Observation data is collected in self.X (feature vectors for configurations) and self.y (values for self._metric, negated if self.mode == "max"). In particular, the _update method simply appends new data to these members.
get_config fits KDEs to the good and bad parts of self.X, self.y. It then samples self.num_candidates configurations at random, evaluates the TPE acquisition function for each candidate, and returns the best one.
configure_scheduler is a callback which allows the searcher to check whether its scheduler is compatible, and to depend on details of this scheduler. In our case, we check whether the scheduler implements TrialSchedulerWithSearcher, which is the minimum requirement for a searcher.

Note

Any scheduler configured by a searcher should inherit from TrialSchedulerWithSearcher, which mainly makes sure that configure_scheduler() is called before the searcher is first used. It is also strongly recommended to implement configure_scheduler for a new searcher, restricting usage to compatible schedulers.

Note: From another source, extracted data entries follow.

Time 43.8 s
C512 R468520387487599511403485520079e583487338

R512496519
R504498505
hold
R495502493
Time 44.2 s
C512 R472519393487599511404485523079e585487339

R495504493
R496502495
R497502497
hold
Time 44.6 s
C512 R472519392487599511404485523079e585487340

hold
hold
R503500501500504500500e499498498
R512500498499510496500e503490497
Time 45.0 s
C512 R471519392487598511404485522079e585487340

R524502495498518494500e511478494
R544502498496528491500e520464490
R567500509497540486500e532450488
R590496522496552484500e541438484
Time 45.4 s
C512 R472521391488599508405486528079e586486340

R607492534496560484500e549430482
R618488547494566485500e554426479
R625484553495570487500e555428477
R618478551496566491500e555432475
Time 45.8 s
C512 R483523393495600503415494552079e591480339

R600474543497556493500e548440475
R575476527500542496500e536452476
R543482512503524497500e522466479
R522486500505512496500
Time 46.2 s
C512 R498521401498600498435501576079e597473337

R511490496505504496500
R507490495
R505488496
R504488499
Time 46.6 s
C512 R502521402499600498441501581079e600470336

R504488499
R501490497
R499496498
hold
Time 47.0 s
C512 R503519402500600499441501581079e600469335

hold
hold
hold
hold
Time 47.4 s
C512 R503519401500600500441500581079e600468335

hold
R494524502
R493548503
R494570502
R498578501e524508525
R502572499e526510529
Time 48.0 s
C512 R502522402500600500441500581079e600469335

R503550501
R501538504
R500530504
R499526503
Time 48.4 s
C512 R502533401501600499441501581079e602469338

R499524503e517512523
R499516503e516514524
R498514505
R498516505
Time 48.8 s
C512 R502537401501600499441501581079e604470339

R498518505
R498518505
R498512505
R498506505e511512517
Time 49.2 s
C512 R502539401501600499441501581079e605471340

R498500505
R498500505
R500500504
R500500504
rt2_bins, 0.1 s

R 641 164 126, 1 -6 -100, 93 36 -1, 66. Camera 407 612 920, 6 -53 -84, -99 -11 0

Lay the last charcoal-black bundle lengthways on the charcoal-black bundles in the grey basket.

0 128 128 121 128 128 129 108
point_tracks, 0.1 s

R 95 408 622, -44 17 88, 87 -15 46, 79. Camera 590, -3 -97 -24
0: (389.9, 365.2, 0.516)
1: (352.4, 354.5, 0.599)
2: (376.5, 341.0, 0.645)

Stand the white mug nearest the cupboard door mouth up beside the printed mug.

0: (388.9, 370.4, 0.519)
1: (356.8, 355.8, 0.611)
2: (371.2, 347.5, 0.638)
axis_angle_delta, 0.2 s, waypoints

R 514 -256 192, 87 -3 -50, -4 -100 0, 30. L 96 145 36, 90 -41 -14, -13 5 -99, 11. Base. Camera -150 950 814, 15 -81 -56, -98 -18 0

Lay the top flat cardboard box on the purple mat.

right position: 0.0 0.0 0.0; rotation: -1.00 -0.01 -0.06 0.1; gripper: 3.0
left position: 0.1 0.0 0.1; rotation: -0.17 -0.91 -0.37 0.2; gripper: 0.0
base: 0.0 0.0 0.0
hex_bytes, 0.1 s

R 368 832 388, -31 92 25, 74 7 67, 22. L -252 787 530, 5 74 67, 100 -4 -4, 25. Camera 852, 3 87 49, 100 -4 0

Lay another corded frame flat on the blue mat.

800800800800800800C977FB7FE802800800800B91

The class MultiFidelityKernelDensityEstimator inherits from KernelDensityEstimator:

On top of self.X and self.y, it also maintains resource values \(r\) for each datapoint in self.resource_levels.
get_config remains the same, only its subroutine train_kde for training the good and bad density models is modified. The idea is to fit these to data from a single rung level, namely the largest level at which we have observed at least self.num_min_data_points points.
configure_scheduler restricts usage to schedulers implementing MultiFidelitySchedulerMixin, which all multi-fidelity schedulers need to inherit from (examples are HyperbandScheduler for asynchronous Hyperband and SynchronousHyperbandScheduler for synchronous Hyperband). It also calls configure_scheduler(). Moreover, self.resource_attr is obtained from the scheduler, so does not have to be passed.

Note

Any multi-fidelity scheduler configured by a searcher should inherit from both TrialSchedulerWithSearcher and MultiFidelitySchedulerMixin. The latter is a basic API to be implemented by multi-fidelity schedulers, which is used by the configure_scheduler of searchers specialized to multi-fidelity HPO. Doing so makes sure any new multi-fidelity scheduler can seamlessly be used with any such searcher.

While being functional and simple, the MultiFidelityKernelDensityEstimator does not showcase the full range of information exchanged between HyperbandScheduler and a searcher. In particular:

register_pending: BOHB does not take pending evaluations into account.
remove_case, evaluation_failed are not implemented.
get_state, clone_from_state are not implemented, so schedulers with this searcher are not properly serialized.

For a more complete and advanced example, the reader is invited to study GPMultiFidelitySearcher and GPFIFOSearcher. This searcher takes pending evaluations into account (by way of fantasizing). Moreover, it can be configured with a Gaussian process model and an acquisition function, which is optimized in a gradient-based manner.

Moreover, as already noted here, HyperbandScheduler also allows to configure the decision rule for stop/continue or pause/resume as part of on_trial_report. Examples for this are found in StoppingRungSystem, PromotionRungSystem, RUSHStoppingRungSystem, PASHARungSystem, CostPromotionRungSystem.